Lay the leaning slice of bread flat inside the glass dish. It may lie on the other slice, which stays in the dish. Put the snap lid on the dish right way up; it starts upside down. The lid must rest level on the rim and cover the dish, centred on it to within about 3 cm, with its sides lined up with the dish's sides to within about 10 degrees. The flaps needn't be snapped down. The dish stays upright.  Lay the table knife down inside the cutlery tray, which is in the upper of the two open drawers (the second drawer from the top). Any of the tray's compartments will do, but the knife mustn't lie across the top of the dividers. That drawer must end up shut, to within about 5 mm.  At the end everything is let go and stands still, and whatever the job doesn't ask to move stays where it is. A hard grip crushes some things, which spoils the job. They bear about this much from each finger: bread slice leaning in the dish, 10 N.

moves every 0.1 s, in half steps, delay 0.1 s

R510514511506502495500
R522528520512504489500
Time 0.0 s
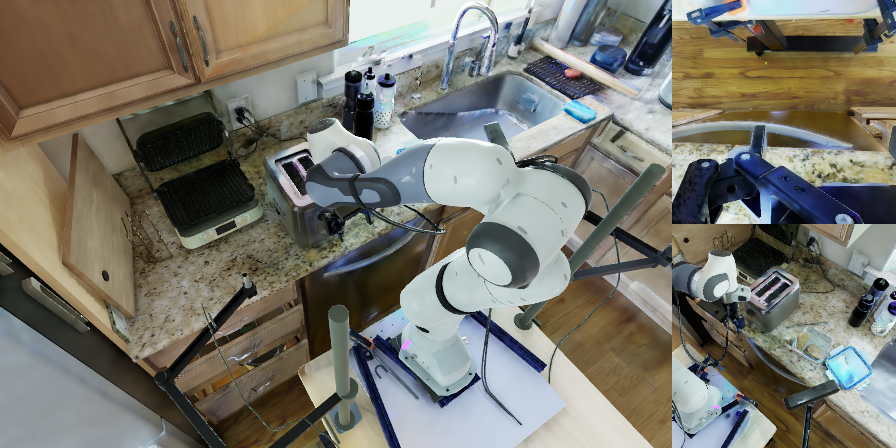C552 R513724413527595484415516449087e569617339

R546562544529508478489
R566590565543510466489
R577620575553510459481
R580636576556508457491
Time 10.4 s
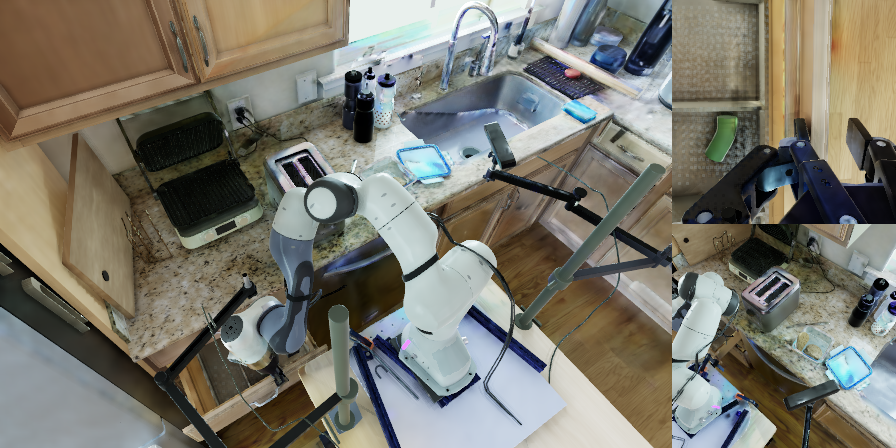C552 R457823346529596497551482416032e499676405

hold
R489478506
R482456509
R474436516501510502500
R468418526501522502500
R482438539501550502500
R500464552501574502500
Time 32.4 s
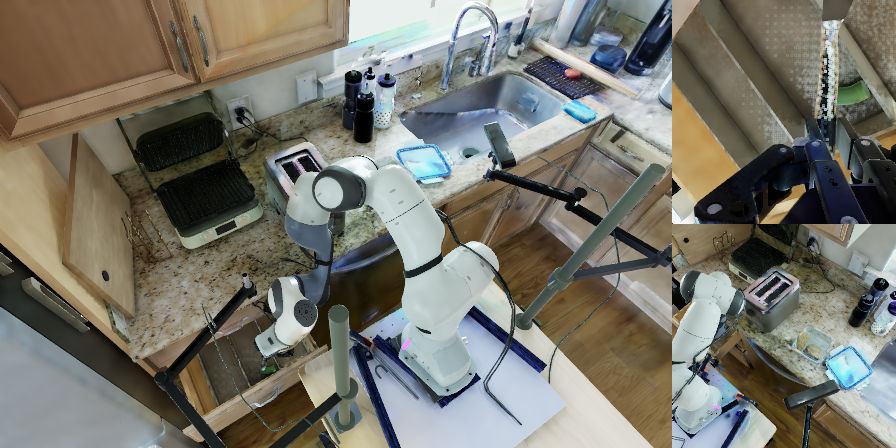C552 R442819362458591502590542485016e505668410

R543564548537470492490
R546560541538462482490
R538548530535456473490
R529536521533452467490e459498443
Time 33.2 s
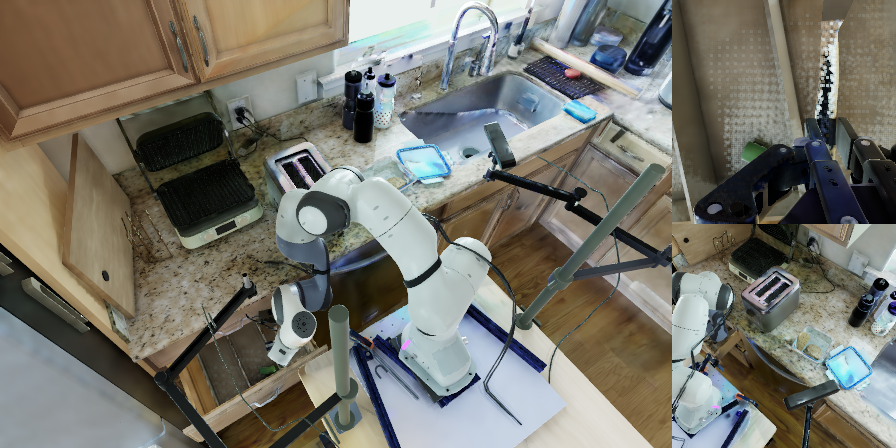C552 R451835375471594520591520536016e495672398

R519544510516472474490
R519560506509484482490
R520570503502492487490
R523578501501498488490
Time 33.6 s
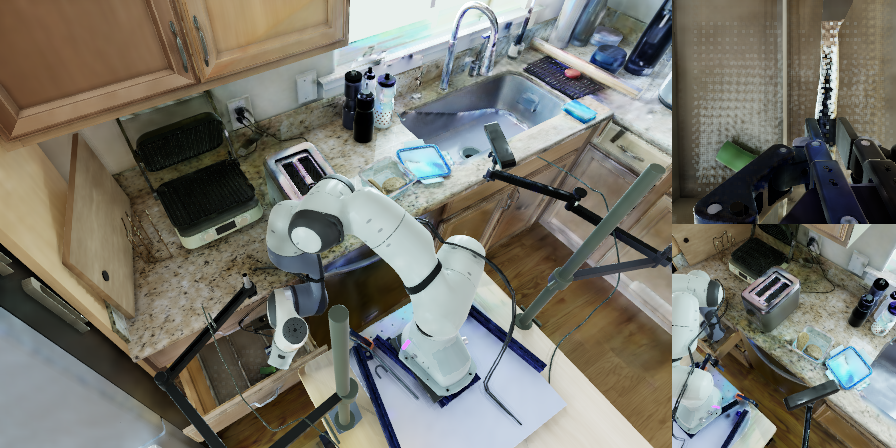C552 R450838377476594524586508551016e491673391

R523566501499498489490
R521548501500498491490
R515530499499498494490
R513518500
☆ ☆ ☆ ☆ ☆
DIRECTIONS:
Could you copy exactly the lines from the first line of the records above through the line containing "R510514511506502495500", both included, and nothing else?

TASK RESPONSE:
Lay the leaning slice of bread flat inside the glass dish. It may lie on the other slice, which stays in the dish. Put the snap lid on the dish right way up; it starts upside down. The lid must rest level on the rim and cover the dish, centred on it to within about 3 cm, with its sides lined up with the dish's sides to within about 10 degrees. The flaps needn't be snapped down. The dish stays upright.  Lay the table knife down inside the cutlery tray, which is in the upper of the two open drawers (the second drawer from the top). Any of the tray's compartments will do, but the knife mustn't lie across the top of the dividers. That drawer must end up shut, to within about 5 mm.  At the end everything is let go and stands still, and whatever the job doesn't ask to move stays where it is. A hard grip crushes some things, which spoils the job. They bear about this much from each finger: bread slice leaning in the dish, 10 N.

moves every 0.1 s, in half steps, delay 0.1 s

R510514511506502495500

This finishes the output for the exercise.